Fitting an exponential to the data is a very powerful way of averaging out the short-term noise. As long as public-health policy doesn’t change, and other “facts on the ground” don’t change, we expect the daily death rate to follow a more-or-less exponential trend. As a corollary, we expect the acceleration (i.e. the logarithmic derivative of the death rate) to be constant. Similarly, we expect the cumulative death toll to be an exponential offset by some constant.

3.3 Other Types of Data

Data on the number of “cases” is more timely than death data. However, since the beginning of the pandemic I have given very little weight to this, because finding “cases” relies on testing, and the testing is abysmally inadequate.
An infection doesn’t become a “case” until it is diagnosed.
I look forward to the day when the the case load is small enough and the testing is vigorous enough so that nearly all infections are detected, but we’re not there yet. We’re not even on a path to get there any time soon.
Data on current hospitalizations is more timely than death data. However, it contains a certain amount of arbitrariness. It will underestimate the problem at the worst possible moment, when there is not enough capacity to hospitalize everyone who needs to be hospitalized.

3.4 Extrapolate at Your Own Risk

You could kinda maybe sorta get away with extrapolating the nationwide trend back in early March, when there was more-or-less one big outbreak. But not any more. Now we have hundreds of smaller outbreaks. The only way to make sense of the situation is to model each outbreak separately, and then add the results.

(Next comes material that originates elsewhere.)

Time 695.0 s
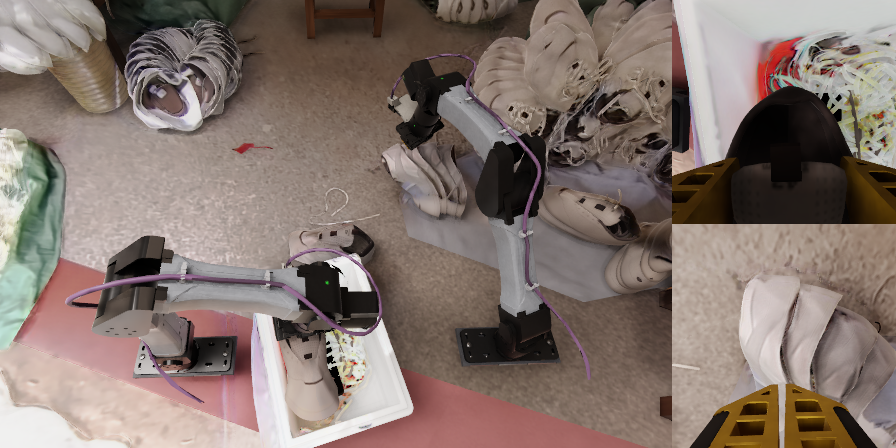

Some of the outbreaks are large but under control, decreasing exponentially.
Some of the outbreaks are small (for now) but out of control, growing exponentially.
Some of the outbreaks are in a stalemate situation, with a near-zero growth rate, neither increasing nor decreasing significantly at the moment.

Let’s be clear: In general, it is difficult to extrapolate the nationwide or even statewide trends.

Partly that’s because there is some uncertainty (i.e. some variance) in the parameters of the best-fit exponential. This is unavoidable, because the data is noisy. This means that an extrapolation might mean something in the short run but not the long run.
Partly it’s because the simple exponential model is biased. It is not safe to assume we have a single exponential rather than a sum of exponentials. Therefore, unless circumstances change, unless the facts on the ground change, a simple exponential extrapolation is likely to be a best-case scenario.
When you have a sum of exponentials, you might have a contribution that starts out small but increasing. It will be negligible until suddenly it isn’t. In contrast, there is virtually never a fair godmother that comes along and makes things better unexpectedly.
To repeat: There is usually only one way that things will work out better than a simple extrapolation would indicate (better outside the uncertainty band). That’s if there is a beneficial change in behavior, a change in treatment options, or the like.

4 Growth Rate in Logarithmic Units: cNp = centineper

One centineper (abbreviated cNp) corresponds to 1% when the changes are small. When the changes are large, centinepers behave much better. It’s the difference between compound interest and simple interest. A more detailed discussion with examples and graphs is available.

5 Data Sources

Global data (countries) and US nationwide data (states and counties) is curated by Hopkins CSSE. I download it from there.
Arizona data comes from scraping the AZDHS site every morning. (It is a few hours more up-to-date than the Hopkins repository.)
The visualization and interpretation are my own work.